Il Consiglio di Amministrazione stabilisce tutte le altre norme necessarie alla regolare amministrazione dell’Ente e la gestione del suo patrimonio. Esercita tutte le altre attività demandategli dalla legge.

Art. 23.

I revisori esaminano il bilancio preventivo dell’Ente ed il conto consuntivo, compresi i bilanci preventivi ed i conti consuntivi delle Province, ed esercitano tutte le verifiche ritenute necessarie per assicurarsi del regolare andamento della gestione.

I Revisori intervengono con voto consultivo a tutte le adunanze della Commissione Nazionale in sede di Consiglio di Amministrazione.

L’assistenza ai profughi indigenti

Art. 24

Agli effetti dell’assistenza sono equiparati ai profughi sfollati:

a)      coloro che provengono dalle Province invase dal nemico, perché sinistrati o per timore giustificato di danno e rappresaglie, ovvero per ordine dell’autorità militare;

b)      coloro i quali, trovandosi temporaneamente al di fuori della loro residenza abituale in terra invasa sono rimasti nelle terre non occupate, privi di reddito o di aiuto;

c)      coloro che, pur risiedendo abitualmente nelle terre non occupate tuttavia traevano i loro mezzi di sussistenza dalle rendite di patrimoni esistenti nelle terre invase;

d)      i nativi delle terre invase che traevano i loro mezzi di sussistenza da parenti militari o impiegati, che per ragioni di servizio si trovano attualmente nelle terre invase.

Art. 25

Le modalità delle domande di assistenza, le caratteristiche del libretto di profugo e tutte le altre norme per la procedura e l’attuazione dell’assistenza ai profughi sono stabilite dalla Direzione Generale dell’Ente, in conformità alle deliberazioni prese dal Consiglio di Amministrazione.

Art. 26

Colui che, rientrando in una delle categorie di cui al precedente articolo 24 chiede assistenza all’Ente deve dare la prova della sua condizione di profugo e dello stato di disagio in cui versa.
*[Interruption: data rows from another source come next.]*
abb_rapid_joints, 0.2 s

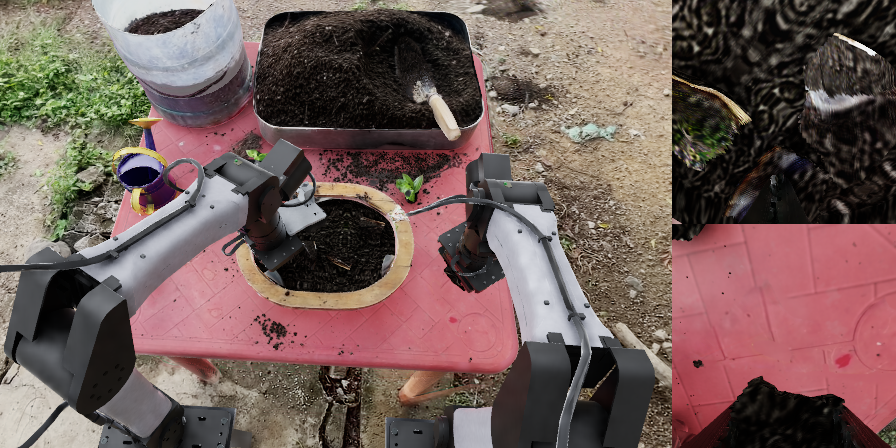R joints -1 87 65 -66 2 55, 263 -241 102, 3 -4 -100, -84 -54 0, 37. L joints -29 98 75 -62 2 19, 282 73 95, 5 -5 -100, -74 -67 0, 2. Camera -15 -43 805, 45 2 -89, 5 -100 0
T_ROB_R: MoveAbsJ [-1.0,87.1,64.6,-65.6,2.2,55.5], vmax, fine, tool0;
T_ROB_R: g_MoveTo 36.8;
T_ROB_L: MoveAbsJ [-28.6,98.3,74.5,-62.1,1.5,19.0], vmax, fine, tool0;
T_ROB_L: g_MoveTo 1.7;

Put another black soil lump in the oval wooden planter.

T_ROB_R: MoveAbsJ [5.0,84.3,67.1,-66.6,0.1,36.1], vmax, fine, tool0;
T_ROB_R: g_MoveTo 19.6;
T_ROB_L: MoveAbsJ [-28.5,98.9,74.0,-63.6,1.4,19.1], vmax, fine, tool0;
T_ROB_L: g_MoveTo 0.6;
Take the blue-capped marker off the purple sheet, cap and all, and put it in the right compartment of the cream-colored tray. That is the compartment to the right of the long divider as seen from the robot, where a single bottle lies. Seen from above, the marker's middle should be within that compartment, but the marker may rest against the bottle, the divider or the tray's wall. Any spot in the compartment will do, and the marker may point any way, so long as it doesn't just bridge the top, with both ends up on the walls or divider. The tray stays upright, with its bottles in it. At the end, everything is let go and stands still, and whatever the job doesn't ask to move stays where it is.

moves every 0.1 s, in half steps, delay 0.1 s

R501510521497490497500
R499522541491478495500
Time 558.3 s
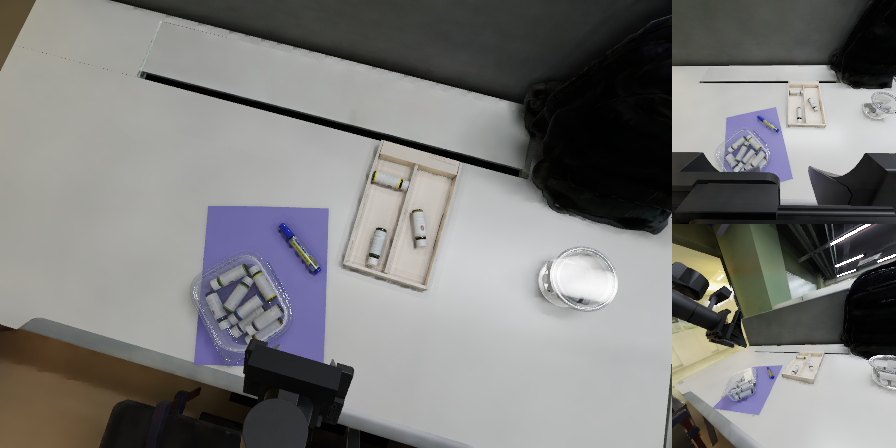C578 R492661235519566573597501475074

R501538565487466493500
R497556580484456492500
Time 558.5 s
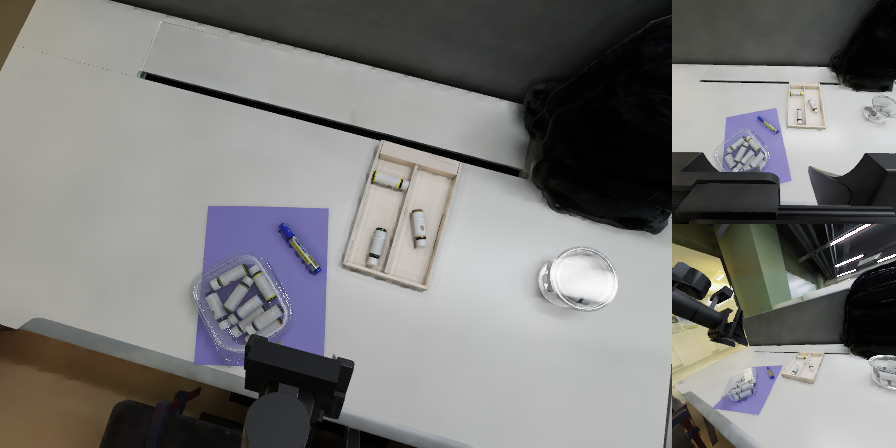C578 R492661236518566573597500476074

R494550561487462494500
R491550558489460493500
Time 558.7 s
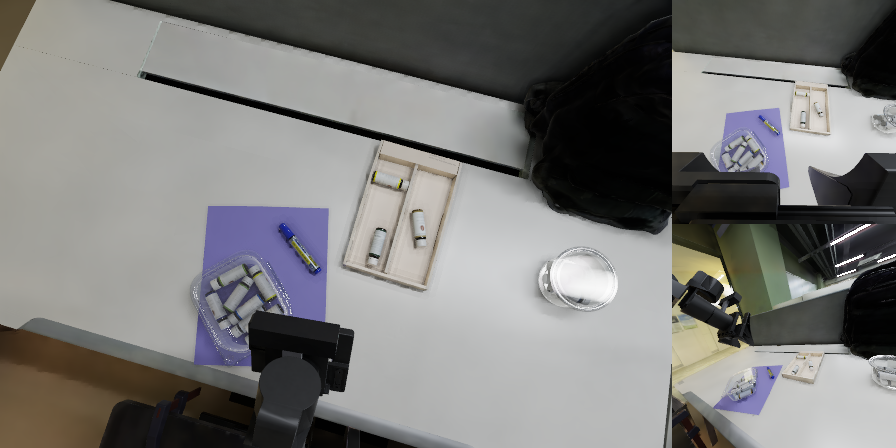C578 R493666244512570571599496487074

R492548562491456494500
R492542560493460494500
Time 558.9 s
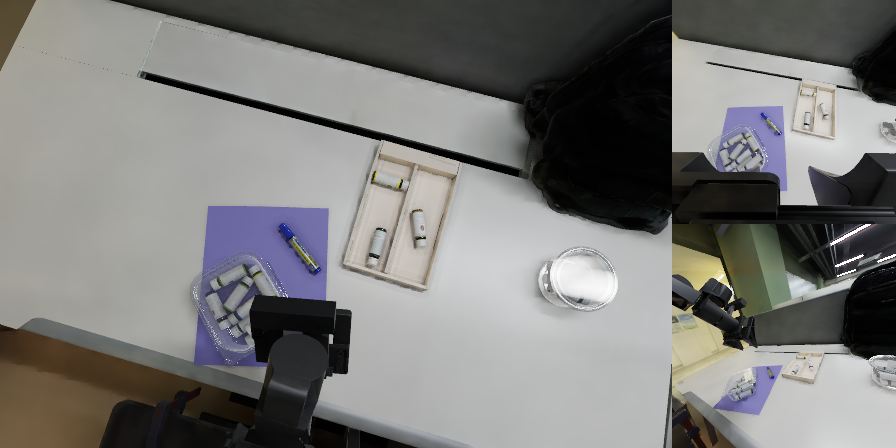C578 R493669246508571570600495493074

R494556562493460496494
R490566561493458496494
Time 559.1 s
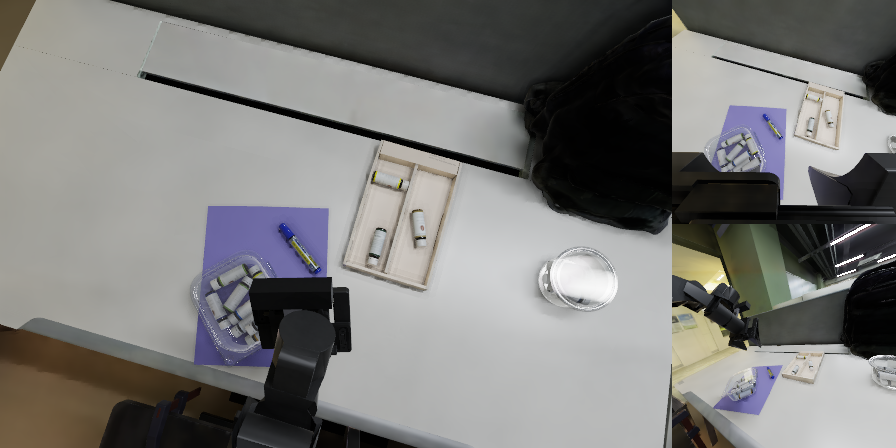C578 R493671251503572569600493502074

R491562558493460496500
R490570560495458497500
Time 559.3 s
La domanda viene presentata alla Commissione Provinciale istituita presso la Prefettura. La decisione sulla domanda deve essere immediata.

Art. 27

Alla Commissione Provinciale, in sede di decisione sulla qualifica di profugo, interviene un funzionario della Prefettura designato dal Capo della Provincia.

Art. 28

La Commissione Provinciale, se ritiene fondata la domanda, riconosce al richiedente la qualifica di profugo rilasciandogli il relativo libretto, e se riconosce anche che egli versa in stato di disagio per le contingenze belliche, decide sulla forma ed entità dell’assistenza in relazione alle reali esigenze del profugo e alle possibilità del bilancio delle Province. Contro la decisione della Commissione Provinciale, che nega la qualifica di profugo o la condizione del disagio, l’interessato può ricorrere al Capo della Provincia, che decide con provvedimento definitivo.

Disposizioni varie

Art. 29

Ai fini tributari, l’Ente è parificato all’Amministrazione dello Stato; però per gli atti e documenti posti in essere fra l’Ente e gli assistiti non è dovuta nessuna tassa e imposta.

Art. 30

A richiesta del Presidente della Commissione Provinciale, le Amministrazioni Pubbliche e le Società o Ditte private che esercitano l’industria, il commercio o l’agricoltura sono obbligate ad assumere in servizio i profughi riconosciuti indigenti ed in possesso dell’apposito libretto rilasciato loro dall’Ente, nel limite di un profugo per ogni 10 o frazione di 10 operai od impiegati già in servizio presso dette Amministrazioni, Società o Ditte. Il Capo della Provincia cura l’esecuzione di questa disposizione.

Art. 31

Il Capo della Provincia designa un Commissario scelto tra i funzionari della P.S., cui sono deferiti i poteri di requisizione di alloggi per l’ospitalità ai profughi, con effetto immediato, in base alle necessità prospettategli dalle Commissioni Provinciali. Entro cinque giorni dalla notifica del provvedimento Commissariale di requisizione chi si sente leso dal provvedimento stesso, può ricorrere al Capo della Provincia. La decisione del Capo della Provincia è definitiva.

Art. 32

Alle dette dipendenze della Direzione Generale dell’Ente, viene istituito un Ispettorato Femminile, col compito di formulare proposte circa l’assistenza da attuare a favore delle donne e dei bambini profughi: l’Ispettorato è costituito da un’Ispettrice Generale e da quattro ispettrici, e può avere un Ufficio di Segreteria.

Art. 33

Presso ciascuna Commissione Provinciale sono costituiti dei Comitati di cittadine, che, recandosi presso le famiglie profughe, si rendano conto della situazione delle donne e dei bambini e la rappresentino alla stessa Commissione Provinciale, per ottenere l’assistenza materiale e morale in base alle direttive dell’Ispettorato femminile e dell’Ente.

Art. 34

Nella prima applicazione del decreto istitutivo dell’Ente e del relativo Regolamento, è in facoltà del Presidente dell’Ente, agli effetti dell’inquadramento del personale, di prescindere dal titolo di studio previsto dalla tabella di cui all’allegato A.

Art. 35

Il presente decreto ha effetto dal giorno successivo a quello della sua pubblicazione. Il presente decreto verrà pubblicato nella Gazzetta Ufficiale e dovrà essere inserito, munito del sigillo dello Stato, nella Raccolta Ufficiale delle Leggi e dei Decreti.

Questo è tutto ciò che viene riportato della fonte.